Perhaps because placed alongside the fraud that drove companies like Enron, Adelphia and WorldCom into the ground, costing investors billions and thousands of employees their jobs, as well as the corrupt practices among leading accounting firms like Arthur Andersen, Stewart's questionable stock trade suddenly looked insignificant. Stewart profited just $48,000 from her now infamous transaction.

Yet during the dog days of August, the story has returned from the dead.
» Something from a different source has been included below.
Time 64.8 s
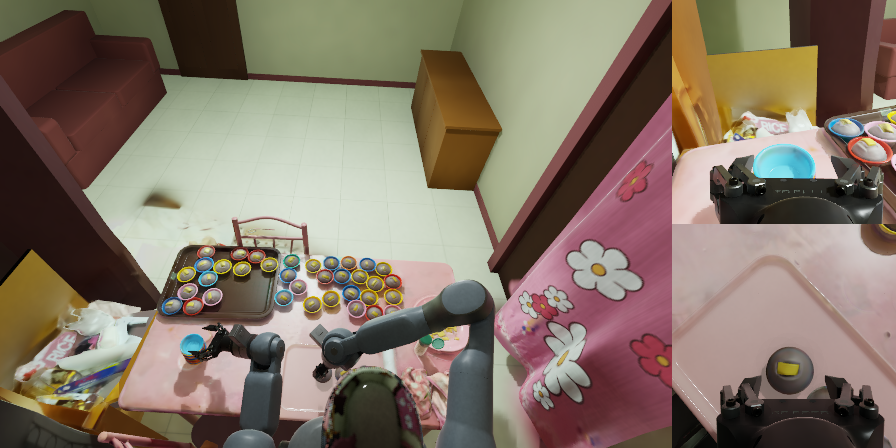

Thanks to publicity-hungry members of Congress, who probably shouldn't even being wasting taxpayer money chasing Stewart's dubious alleged crime, and an appreciative press corps -- lead by the New York Times and the Wall Street Journal -- that laps up every Capitol Hill allegation and innuendo without bothering to put the celebrity-driven story in any sort of context, Stewart is back on the grill.

It's a sad example of what happens when congressional investigators and overly excited reporters feed off each other while pursuing an unsympathetic figure.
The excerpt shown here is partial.